- Ireland / Afghanistan
- Dates: 20 – 31 August 2018
- Captains: William Porterfield (ODIs) Gary Wilson (T20Is) / Asghar Afghan

One Day International series
- Results: Afghanistan won the 3-match series 2–1
- Most runs: Andrew Balbirnie (132) / Rahmat Shah (94)
- Most wickets: Tim Murtagh (9) / Rashid Khan (8)
- Player of the series: Rashid Khan (Afg)

Twenty20 International series
- Results: Afghanistan won the 3-match series 2–0
- Most runs: Gary Wilson (56) / Hazratullah Zazai (156)
- Most wickets: Peter Chase (4) / Rashid Khan (7)
- Player of the series: Hazratullah Zazai (Afg)

= Afghan cricket team in Ireland in 2018 =

International cricket tour

The Afghanistan cricket team toured Ireland in August 2018 to play three One Day Internationals (ODIs) and three Twenty20 Internationals (T20Is) matches against the Ireland cricket team. Afghanistan won the T20I series 2–0, after the third match was abandoned due to overnight rain and a wet outfield. Afghanistan won the ODI series 2–1.

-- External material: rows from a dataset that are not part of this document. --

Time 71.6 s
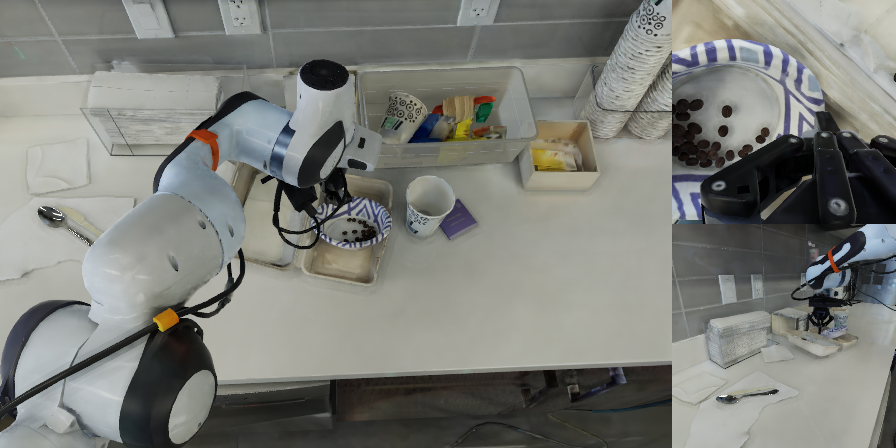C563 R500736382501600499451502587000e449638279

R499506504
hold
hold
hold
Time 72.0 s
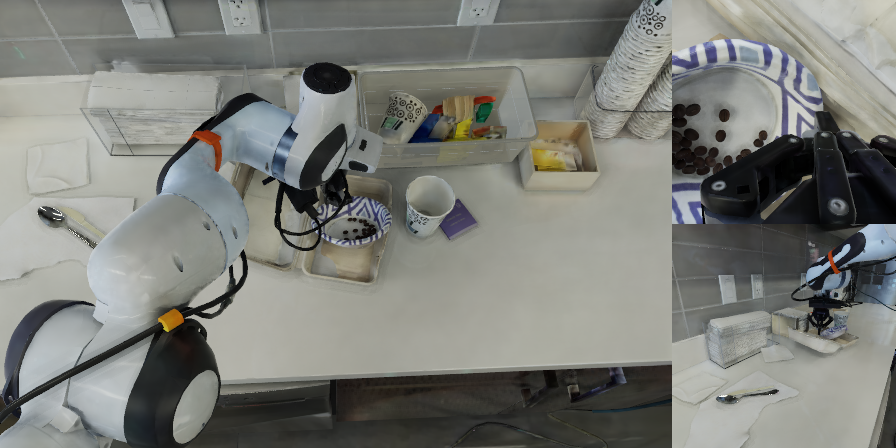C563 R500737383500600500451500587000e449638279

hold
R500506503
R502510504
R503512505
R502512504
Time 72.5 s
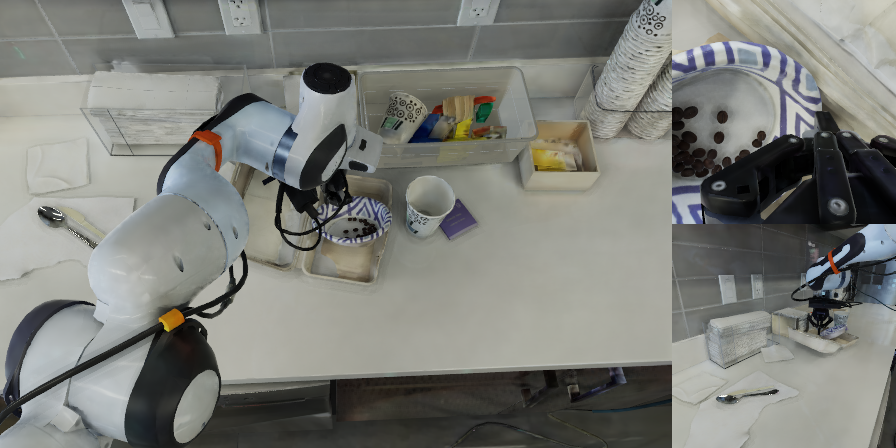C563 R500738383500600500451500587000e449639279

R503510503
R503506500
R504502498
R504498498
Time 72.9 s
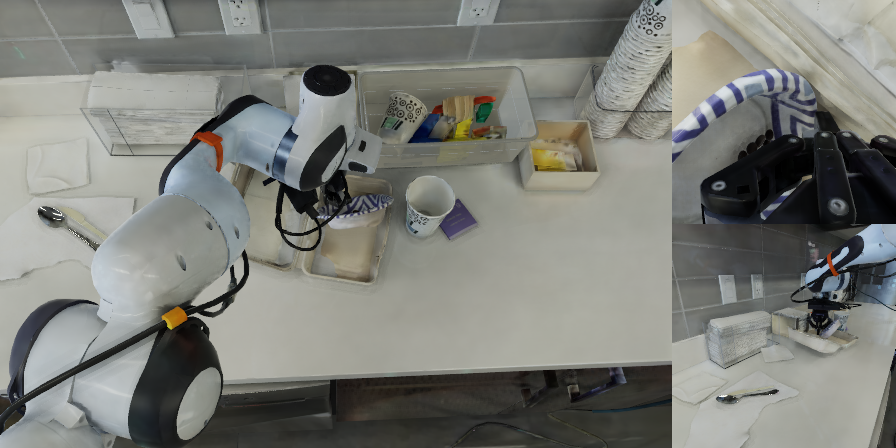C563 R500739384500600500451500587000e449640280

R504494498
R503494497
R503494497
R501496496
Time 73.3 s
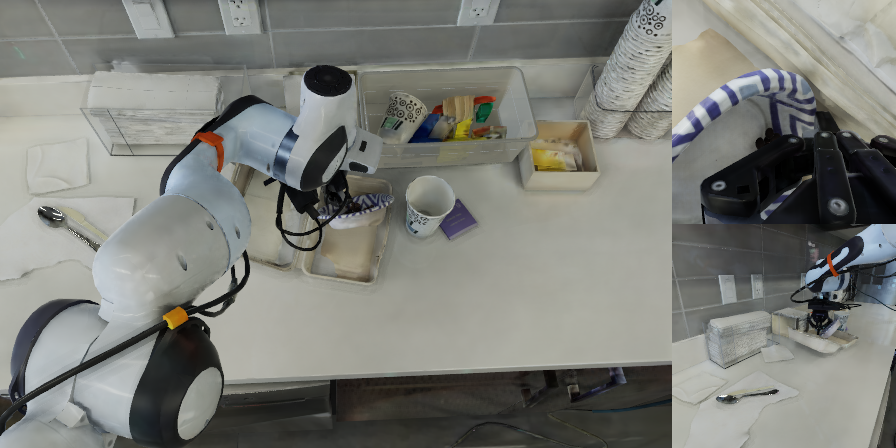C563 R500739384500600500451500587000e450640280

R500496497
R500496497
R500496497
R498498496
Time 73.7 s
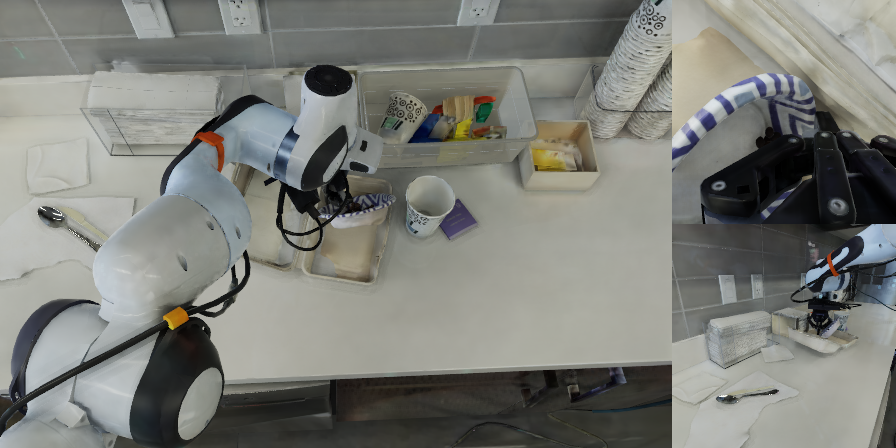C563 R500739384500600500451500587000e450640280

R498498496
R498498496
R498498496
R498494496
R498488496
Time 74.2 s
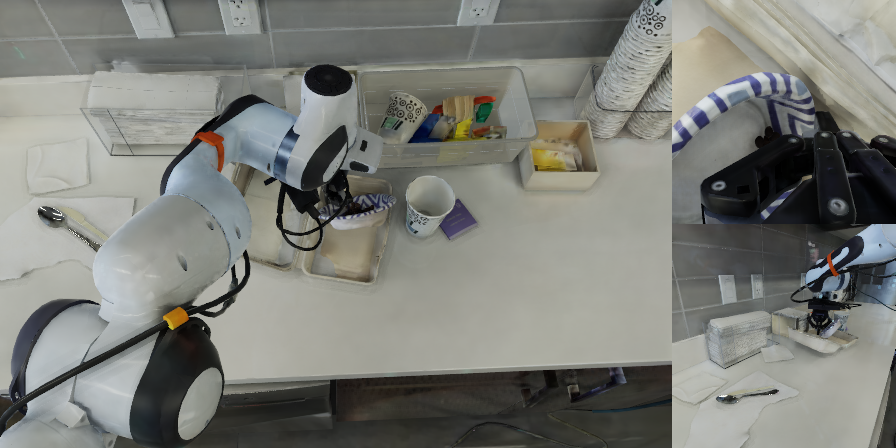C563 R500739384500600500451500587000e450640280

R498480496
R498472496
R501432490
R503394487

The second match of the ODI series was the 100th ODI to be played by Afghanistan. In the same match, Mohammad Nabi became the first cricketer for Afghanistan to play in 100 ODIs.

==Squads==

| ODIs |  | T20Is |  |
|---|---|---|---|
| Ireland | Afghanistan | Ireland | Afghanistan |
| William Porterfield (c); Andrew Balbirnie; Peter Chase; David Delany; George Dockrell; Tyrone Kane; Josh Little; Andy McBrine; Tim Murtagh; Kevin O'Brien; Niall O'Brien; Boyd Rankin; James Shannon; Simi Singh; Paul Stirling; Gary Wilson; | Asghar Afghan (c); Javed Ahmadi; Aftab Alam; Ihsanullah; Rashid Khan; Wafadar Momand; Mohammad Nabi; Gulbadin Naib; Shafiqullah (wk); Rahmat Shah; Hashmatullah Shahidi; Mohammad Shahzad (wk); Sayed Shirzad; Samiullah Shinwari; Mujeeb Ur Rahman; Dawlat Zadran; Najibullah Zadran; Hazratullah Zazai; | Gary Wilson (c); Andrew Balbirnie; Peter Chase; David Delany; George Dockrell; Tyrone Kane; Josh Little; Andy McBrine; Kevin O'Brien; William Porterfield; Boyd Rankin; James Shannon; Simi Singh; Paul Stirling; Stuart Thompson; | Asghar Afghan (c); Fareed Ahmad; Aftab Alam; Mirwais Ashraf; Usman Ghani; Rashid Khan; Mohammad Nabi; Gulbadin Naib; Shafiqullah; Mohammad Shahzad (wk); Samiullah Shinwari; Mujeeb Ur Rahman; Najibullah Zadran; Hazratullah Zazai; |

After the initial players were selected, Tyrone Kane was added to Ireland's squads as bowling cover. Josh Little replaced David Delany in Ireland's squad for the third ODI.